Assemblare i tuoi ingredienti precotti per giovedì andrà più veloce di Savasana, promessa. Basta avvolgere una o due polpette di tacchino con iceberg lattuga-see ya, crash burger-bun carboidrati e pomodoro rom a fette. Servi il tuo panino insieme a patatine dolci ricche di vitamina per un ulteriore colpo di energia.

Venerdì: insalata di insalata di avocado-uovo ($ 1.88)

Per tenere a bada l'affaticamento del sapore, Miyasaki abbandona la rotazione delle proteine ​​del pollo-turco che è stata la base per i pasti della settimana. Invece, si rivolge alla combinazione All-Star di avocado e uovo per un colpo di grassi sani e proteine.

Basta sbucciarsi e tagliare 2-3 uova sode e mescolarle con il tuo mezzo avocado rimanente (schiacciato), pomodori rom tritati, un'oncia di noci tritate e coriandolo fresco.
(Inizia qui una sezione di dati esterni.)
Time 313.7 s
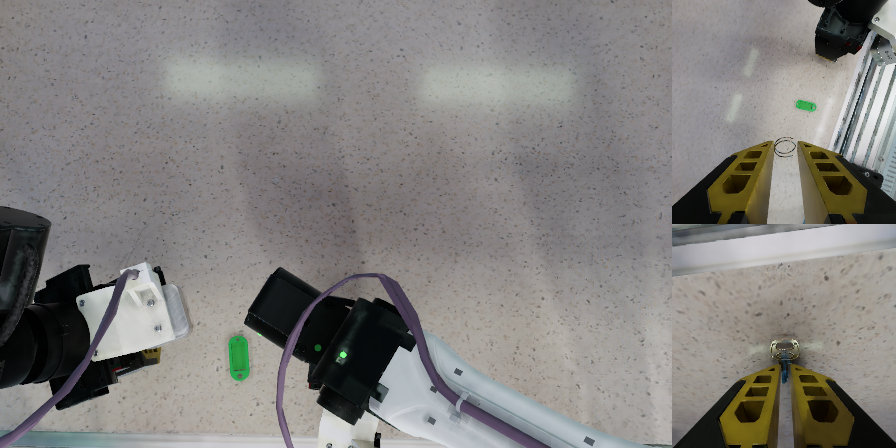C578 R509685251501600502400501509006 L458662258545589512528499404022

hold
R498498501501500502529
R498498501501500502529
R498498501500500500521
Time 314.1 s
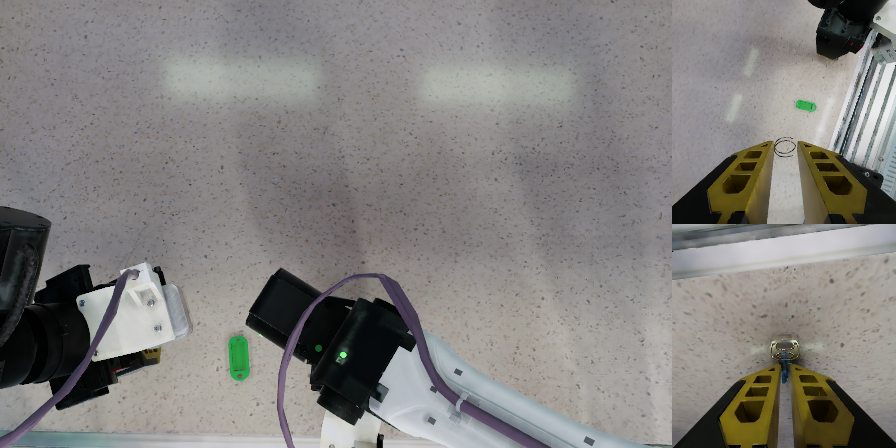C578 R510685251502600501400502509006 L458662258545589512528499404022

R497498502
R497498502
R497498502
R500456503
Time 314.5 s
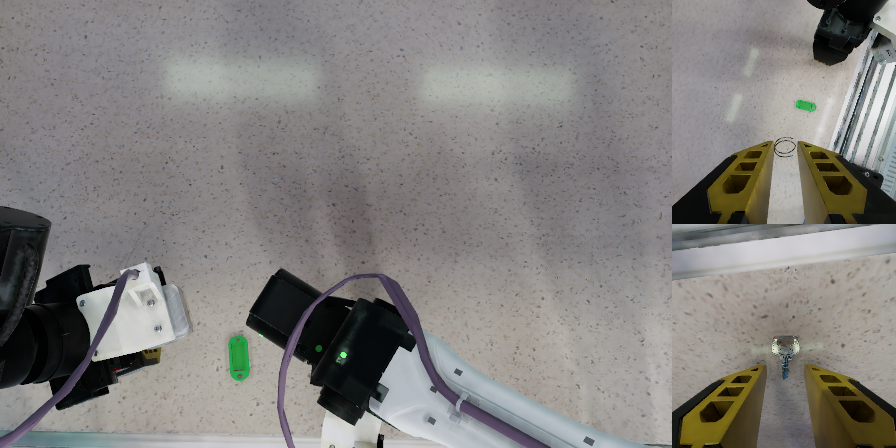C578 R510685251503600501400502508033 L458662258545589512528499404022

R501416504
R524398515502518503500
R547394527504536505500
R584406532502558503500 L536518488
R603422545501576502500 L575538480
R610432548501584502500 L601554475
Riempi l'involucro di lavash con spinaci per bambini e top con insalata di avocado-uova. Rotolare e avvolgere in un foglio di alluminio per mantenere la forma e la freschezza e dirigiti nel tuo fine settimana celebrando cinque giorni di alimentazione pulita (e anche un conto bancario più sano.)

Ora che sei pronto a scuotere i pranzi di lavoro della prossima settimana, inizia la giornata con questo caldo muesli di mela zenzero per le grandi vibrazioni di Hygge mattutine. Inoltre, ecco come immagazzinare il cassetto della scrivania per gli snack emergenti.